Scientists at University of Michigan have engineered a method to develop artificially grown miniature brains — called human brain organoids — free of animal cells. The invention provides an alternative to mouse models and could forever revolutionize the way neurodegenerative conditions are studied and treated.
This is according to a press release by the institution published on Wednesday.
To build their new brain organoids, researchers created a novel culture method that uses an engineered extracellular matrix for human brain organoids — without the presence of animal components.
“This advancement in the development of human brain organoids free of animal components will allow for significant strides in the understanding of neurodevelopmental biology,” said senior author Joerg Lahann, Ph.D., director of the U-M Biointerfaces Institute and Wolfgang Pauli Collegiate Professor of Chemical Engineering at U-M.
“Scientists have long struggled to translate animal research into the clinical world, and this novel method will make it easier for translational research to make its way from the lab to the clinic.”
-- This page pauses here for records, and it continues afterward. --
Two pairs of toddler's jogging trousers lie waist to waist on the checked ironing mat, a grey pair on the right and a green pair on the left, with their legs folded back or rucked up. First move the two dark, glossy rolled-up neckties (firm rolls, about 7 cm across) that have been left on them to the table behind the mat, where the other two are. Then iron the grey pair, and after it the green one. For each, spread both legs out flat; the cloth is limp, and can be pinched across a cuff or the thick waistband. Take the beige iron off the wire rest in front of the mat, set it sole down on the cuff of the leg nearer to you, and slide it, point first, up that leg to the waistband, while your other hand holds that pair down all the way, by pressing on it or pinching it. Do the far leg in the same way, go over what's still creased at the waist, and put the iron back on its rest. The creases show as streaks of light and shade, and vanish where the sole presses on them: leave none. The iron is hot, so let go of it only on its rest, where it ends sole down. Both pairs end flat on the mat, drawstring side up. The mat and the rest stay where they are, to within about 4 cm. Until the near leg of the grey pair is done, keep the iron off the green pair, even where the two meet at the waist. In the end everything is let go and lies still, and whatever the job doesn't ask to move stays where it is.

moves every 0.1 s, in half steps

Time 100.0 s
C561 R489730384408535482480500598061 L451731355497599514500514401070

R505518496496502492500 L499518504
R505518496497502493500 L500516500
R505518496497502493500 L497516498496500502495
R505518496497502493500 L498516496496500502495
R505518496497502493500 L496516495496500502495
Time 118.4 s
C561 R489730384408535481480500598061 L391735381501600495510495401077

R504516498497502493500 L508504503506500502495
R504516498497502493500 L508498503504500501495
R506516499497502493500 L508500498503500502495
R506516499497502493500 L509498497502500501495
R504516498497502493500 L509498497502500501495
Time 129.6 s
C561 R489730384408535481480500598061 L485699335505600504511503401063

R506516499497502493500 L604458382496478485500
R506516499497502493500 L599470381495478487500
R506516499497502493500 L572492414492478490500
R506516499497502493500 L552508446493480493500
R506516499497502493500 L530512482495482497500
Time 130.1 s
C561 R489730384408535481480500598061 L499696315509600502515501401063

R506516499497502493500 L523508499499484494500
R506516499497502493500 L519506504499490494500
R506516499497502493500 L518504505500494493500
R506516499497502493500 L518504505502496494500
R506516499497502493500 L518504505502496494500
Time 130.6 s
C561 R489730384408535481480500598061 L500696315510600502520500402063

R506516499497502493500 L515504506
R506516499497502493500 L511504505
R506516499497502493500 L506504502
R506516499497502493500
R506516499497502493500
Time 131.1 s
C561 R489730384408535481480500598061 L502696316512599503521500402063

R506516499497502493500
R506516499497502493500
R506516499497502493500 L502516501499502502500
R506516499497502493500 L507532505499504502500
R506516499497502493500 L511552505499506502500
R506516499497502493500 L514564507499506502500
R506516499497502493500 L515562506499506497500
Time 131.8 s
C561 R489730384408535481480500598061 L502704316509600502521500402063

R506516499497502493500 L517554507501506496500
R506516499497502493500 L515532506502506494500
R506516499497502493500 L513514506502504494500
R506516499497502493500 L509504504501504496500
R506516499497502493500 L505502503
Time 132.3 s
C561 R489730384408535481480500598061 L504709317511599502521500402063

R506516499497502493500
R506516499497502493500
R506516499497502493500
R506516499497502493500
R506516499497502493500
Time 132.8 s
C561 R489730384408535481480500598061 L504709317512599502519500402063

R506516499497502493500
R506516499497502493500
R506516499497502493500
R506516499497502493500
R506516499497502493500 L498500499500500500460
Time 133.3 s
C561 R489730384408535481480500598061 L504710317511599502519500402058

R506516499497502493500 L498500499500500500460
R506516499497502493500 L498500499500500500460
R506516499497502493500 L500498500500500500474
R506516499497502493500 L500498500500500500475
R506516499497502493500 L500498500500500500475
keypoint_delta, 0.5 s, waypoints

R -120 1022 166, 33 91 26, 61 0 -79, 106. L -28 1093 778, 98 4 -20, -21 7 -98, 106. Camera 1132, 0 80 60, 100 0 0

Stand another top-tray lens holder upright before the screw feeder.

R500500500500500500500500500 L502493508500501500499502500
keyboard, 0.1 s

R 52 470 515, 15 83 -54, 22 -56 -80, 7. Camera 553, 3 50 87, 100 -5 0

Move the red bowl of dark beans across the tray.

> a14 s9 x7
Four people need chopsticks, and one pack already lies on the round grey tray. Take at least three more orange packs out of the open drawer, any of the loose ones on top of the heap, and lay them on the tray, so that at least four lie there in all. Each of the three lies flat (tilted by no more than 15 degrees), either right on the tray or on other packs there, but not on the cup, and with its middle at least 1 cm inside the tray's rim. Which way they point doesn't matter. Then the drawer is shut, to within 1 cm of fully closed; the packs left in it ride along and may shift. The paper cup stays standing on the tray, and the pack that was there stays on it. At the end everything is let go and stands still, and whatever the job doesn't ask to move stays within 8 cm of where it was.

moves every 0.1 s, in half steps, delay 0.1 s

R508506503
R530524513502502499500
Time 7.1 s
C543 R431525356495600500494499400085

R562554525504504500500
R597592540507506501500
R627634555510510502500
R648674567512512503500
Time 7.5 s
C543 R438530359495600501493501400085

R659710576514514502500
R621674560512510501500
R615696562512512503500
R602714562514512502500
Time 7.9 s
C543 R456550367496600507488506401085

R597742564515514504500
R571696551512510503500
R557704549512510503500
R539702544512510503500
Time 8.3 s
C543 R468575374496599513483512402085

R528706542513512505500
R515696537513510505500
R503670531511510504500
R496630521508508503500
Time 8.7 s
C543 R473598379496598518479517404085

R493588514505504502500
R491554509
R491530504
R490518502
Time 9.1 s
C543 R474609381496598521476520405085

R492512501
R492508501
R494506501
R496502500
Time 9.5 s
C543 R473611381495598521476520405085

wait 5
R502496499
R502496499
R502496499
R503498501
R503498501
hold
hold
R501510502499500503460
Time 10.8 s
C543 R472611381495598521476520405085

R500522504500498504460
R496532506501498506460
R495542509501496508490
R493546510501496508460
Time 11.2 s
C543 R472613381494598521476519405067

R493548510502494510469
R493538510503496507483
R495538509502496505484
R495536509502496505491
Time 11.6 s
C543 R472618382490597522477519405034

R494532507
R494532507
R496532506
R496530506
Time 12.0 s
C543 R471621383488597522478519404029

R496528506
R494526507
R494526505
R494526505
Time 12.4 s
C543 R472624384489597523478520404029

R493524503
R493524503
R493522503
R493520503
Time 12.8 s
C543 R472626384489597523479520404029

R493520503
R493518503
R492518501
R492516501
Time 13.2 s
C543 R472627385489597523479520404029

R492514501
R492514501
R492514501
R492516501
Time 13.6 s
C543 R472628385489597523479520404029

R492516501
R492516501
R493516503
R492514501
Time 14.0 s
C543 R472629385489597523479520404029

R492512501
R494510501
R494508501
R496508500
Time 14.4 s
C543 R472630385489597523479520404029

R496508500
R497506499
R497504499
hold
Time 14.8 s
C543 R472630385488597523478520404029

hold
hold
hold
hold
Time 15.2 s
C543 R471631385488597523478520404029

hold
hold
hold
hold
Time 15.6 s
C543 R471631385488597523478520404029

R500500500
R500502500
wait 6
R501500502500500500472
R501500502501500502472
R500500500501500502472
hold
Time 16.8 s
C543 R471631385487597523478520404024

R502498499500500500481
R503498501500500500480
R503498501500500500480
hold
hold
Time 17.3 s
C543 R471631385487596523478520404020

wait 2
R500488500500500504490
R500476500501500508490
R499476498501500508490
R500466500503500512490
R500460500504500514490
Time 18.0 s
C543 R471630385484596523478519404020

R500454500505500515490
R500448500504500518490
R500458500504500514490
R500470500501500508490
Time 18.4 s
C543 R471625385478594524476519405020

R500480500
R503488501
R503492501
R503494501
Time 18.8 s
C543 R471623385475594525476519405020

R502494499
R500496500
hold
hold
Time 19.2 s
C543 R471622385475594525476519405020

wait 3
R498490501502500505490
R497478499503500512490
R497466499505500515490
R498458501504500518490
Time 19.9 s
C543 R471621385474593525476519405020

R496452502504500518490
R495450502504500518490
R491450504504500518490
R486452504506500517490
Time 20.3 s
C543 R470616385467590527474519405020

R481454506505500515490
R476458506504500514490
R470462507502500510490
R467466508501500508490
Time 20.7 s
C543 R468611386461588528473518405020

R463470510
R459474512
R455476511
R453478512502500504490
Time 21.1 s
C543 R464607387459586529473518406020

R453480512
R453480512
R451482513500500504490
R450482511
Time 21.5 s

These extracellular matrices were composed of human fibronectin, a protein that serves as a native structure for stem cells to adhere, differentiate and mature. They were further supported by a highly porous polymer scaffold.
Using proteomics, researchers found that their brain organoids developed cerebral spinal fluid, a clear liquid that flows around healthy brain and spinal cords.
“When our brains are naturally developing in utero, they are of course not growing on a bed of extracellular matrix produced by mouse cancer cells,” said first author Ayse Muñiz, Ph.D., who was a graduate student in the U-M Macromolecular Science and Engineering Program at the time of the work.
“By putting cells in an engineered niche that more closely resembles their natural environment, we predicted we would observe differences in organoid development that more faithfully mimics what we see in nature.”
The new research brings the possibility of reprogramming with cells from patients with neurodegenerative diseases to light, said co-author Eva Feldman, M.D., Ph.D., director of the ALS Center of Excellence at U-M and James W. Albers Distinguished Professor of Neurology at U-M Medical School.
“There is a possibility to take the stem cells from a patient with a condition such as ALS or Alzheimer’s and, essentially, build an avatar mini brain of that patients to investigate possible treatments or model how their disease will progress,” Feldman said in the statement.
“These models would create another avenue to predict disease and study treatment on a personalized level for conditions that often vary greatly from person to person.”
The study was published in Annals of Clinical and Translational Neurology.
Study abstract:
Brain organoids are miniaturized in vitro brain models generated from pluripotent stem cells, which resemble full-sized brain more closely than conventional two-dimensional cell cultures. Although brain organoids mimic the human brain’s cell-to-cell network interactions, they generally fail to faithfully recapitulate cell-to-matrix interactions. Here, an engineered framework, called an engineered extracellular matrix (EECM), was developed to provide support and cell-to-matrix interactions to developing brain organoids.